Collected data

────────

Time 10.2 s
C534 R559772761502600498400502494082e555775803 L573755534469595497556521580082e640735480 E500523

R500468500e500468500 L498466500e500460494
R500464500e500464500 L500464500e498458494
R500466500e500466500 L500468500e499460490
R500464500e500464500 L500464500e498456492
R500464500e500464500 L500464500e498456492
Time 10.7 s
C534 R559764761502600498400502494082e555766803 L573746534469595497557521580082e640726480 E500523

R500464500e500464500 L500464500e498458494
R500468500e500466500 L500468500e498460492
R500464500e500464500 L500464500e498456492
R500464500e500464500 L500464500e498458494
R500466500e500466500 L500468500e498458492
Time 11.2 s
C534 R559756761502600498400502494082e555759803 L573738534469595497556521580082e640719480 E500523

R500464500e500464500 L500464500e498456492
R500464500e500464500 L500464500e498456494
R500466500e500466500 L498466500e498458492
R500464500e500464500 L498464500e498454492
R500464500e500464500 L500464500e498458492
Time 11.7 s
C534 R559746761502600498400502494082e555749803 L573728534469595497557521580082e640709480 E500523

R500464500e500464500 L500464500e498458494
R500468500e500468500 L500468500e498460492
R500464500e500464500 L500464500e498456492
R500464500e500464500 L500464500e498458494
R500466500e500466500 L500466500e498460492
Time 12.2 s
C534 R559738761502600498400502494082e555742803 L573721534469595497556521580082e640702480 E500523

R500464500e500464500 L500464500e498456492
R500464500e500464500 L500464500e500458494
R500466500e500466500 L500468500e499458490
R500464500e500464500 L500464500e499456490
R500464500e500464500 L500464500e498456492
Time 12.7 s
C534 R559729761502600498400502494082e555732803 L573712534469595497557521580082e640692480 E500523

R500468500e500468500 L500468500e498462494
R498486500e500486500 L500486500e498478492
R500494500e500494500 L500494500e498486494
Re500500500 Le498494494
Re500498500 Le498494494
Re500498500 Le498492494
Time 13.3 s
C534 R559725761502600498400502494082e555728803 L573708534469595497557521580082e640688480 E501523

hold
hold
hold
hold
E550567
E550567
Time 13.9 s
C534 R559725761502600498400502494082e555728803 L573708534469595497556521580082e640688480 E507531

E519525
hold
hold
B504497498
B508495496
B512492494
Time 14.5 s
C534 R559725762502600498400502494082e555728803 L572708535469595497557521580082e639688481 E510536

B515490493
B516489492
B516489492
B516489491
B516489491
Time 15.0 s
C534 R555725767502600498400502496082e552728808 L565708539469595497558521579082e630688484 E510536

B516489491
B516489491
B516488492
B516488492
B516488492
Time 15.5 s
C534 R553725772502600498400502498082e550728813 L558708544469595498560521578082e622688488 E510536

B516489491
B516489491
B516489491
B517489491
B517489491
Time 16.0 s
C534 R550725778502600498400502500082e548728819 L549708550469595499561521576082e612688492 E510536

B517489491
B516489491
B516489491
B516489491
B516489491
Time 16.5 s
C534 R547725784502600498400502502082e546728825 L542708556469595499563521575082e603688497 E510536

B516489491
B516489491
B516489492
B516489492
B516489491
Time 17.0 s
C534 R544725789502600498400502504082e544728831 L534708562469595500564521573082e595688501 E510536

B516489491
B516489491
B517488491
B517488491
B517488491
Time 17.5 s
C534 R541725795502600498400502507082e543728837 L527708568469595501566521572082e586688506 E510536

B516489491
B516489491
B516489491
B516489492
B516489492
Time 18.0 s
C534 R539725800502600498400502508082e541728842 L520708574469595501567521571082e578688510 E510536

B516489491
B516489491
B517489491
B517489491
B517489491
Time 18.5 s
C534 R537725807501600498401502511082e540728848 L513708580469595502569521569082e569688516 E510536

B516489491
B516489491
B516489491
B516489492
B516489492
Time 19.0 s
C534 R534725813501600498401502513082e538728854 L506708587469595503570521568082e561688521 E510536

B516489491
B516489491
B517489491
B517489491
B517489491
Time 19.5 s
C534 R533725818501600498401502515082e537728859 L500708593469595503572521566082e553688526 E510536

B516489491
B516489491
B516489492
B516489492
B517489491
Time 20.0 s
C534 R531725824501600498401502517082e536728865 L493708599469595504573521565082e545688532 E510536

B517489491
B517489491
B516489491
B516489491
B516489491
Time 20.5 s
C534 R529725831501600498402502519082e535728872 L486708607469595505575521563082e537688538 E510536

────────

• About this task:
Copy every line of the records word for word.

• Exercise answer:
Time 10.2 s
C534 R559772761502600498400502494082e555775803 L573755534469595497556521580082e640735480 E500523

R500468500e500468500 L498466500e500460494
R500464500e500464500 L500464500e498458494
R500466500e500466500 L500468500e499460490
R500464500e500464500 L500464500e498456492
R500464500e500464500 L500464500e498456492
Time 10.7 s
C534 R559764761502600498400502494082e555766803 L573746534469595497557521580082e640726480 E500523

R500464500e500464500 L500464500e498458494
R500468500e500466500 L500468500e498460492
R500464500e500464500 L500464500e498456492
R500464500e500464500 L500464500e498458494
R500466500e500466500 L500468500e498458492
Time 11.2 s
C534 R559756761502600498400502494082e555759803 L573738534469595497556521580082e640719480 E500523

R500464500e500464500 L500464500e498456492
R500464500e500464500 L500464500e498456494
R500466500e500466500 L498466500e498458492
R500464500e500464500 L498464500e498454492
R500464500e500464500 L500464500e498458492
Time 11.7 s
C534 R559746761502600498400502494082e555749803 L573728534469595497557521580082e640709480 E500523

R500464500e500464500 L500464500e498458494
R500468500e500468500 L500468500e498460492
R500464500e500464500 L500464500e498456492
R500464500e500464500 L500464500e498458494
R500466500e500466500 L500466500e498460492
Time 12.2 s
C534 R559738761502600498400502494082e555742803 L573721534469595497556521580082e640702480 E500523

R500464500e500464500 L500464500e498456492
R500464500e500464500 L500464500e500458494
R500466500e500466500 L500468500e499458490
R500464500e500464500 L500464500e499456490
R500464500e500464500 L500464500e498456492
Time 12.7 s
C534 R559729761502600498400502494082e555732803 L573712534469595497557521580082e640692480 E500523

R500468500e500468500 L500468500e498462494
R498486500e500486500 L500486500e498478492
R500494500e500494500 L500494500e498486494
Re500500500 Le498494494
Re500498500 Le498494494
Re500498500 Le498492494
Time 13.3 s
C534 R559725761502600498400502494082e555728803 L573708534469595497557521580082e640688480 E501523

hold
hold
hold
hold
E550567
E550567
Time 13.9 s
C534 R559725761502600498400502494082e555728803 L573708534469595497556521580082e640688480 E507531

E519525
hold
hold
B504497498
B508495496
B512492494
Time 14.5 s
C534 R559725762502600498400502494082e555728803 L572708535469595497557521580082e639688481 E510536

B515490493
B516489492
B516489492
B516489491
B516489491
Time 15.0 s
C534 R555725767502600498400502496082e552728808 L565708539469595497558521579082e630688484 E510536

B516489491
B516489491
B516488492
B516488492
B516488492
Time 15.5 s
C534 R553725772502600498400502498082e550728813 L558708544469595498560521578082e622688488 E510536

B516489491
B516489491
B516489491
B517489491
B517489491
Time 16.0 s
C534 R550725778502600498400502500082e548728819 L549708550469595499561521576082e612688492 E510536

B517489491
B516489491
B516489491
B516489491
B516489491
Time 16.5 s
C534 R547725784502600498400502502082e546728825 L542708556469595499563521575082e603688497 E510536

B516489491
B516489491
B516489492
B516489492
B516489491
Time 17.0 s
C534 R544725789502600498400502504082e544728831 L534708562469595500564521573082e595688501 E510536

B516489491
B516489491
B517488491
B517488491
B517488491
Time 17.5 s
C534 R541725795502600498400502507082e543728837 L527708568469595501566521572082e586688506 E510536

B516489491
B516489491
B516489491
B516489492
B516489492
Time 18.0 s
C534 R539725800502600498400502508082e541728842 L520708574469595501567521571082e578688510 E510536

B516489491
B516489491
B517489491
B517489491
B517489491
Time 18.5 s
C534 R537725807501600498401502511082e540728848 L513708580469595502569521569082e569688516 E510536

B516489491
B516489491
B516489491
B516489492
B516489492
Time 19.0 s
C534 R534725813501600498401502513082e538728854 L506708587469595503570521568082e561688521 E510536

B516489491
B516489491
B517489491
B517489491
B517489491
Time 19.5 s
C534 R533725818501600498401502515082e537728859 L500708593469595503572521566082e553688526 E510536

B516489491
B516489491
B516489492
B516489492
B517489491
Time 20.0 s
C534 R531725824501600498401502517082e536728865 L493708599469595504573521565082e545688532 E510536

B517489491
B517489491
B516489491
B516489491
B516489491
Time 20.5 s
C534 R529725831501600498402502519082e535728872 L486708607469595505575521563082e537688538 E510536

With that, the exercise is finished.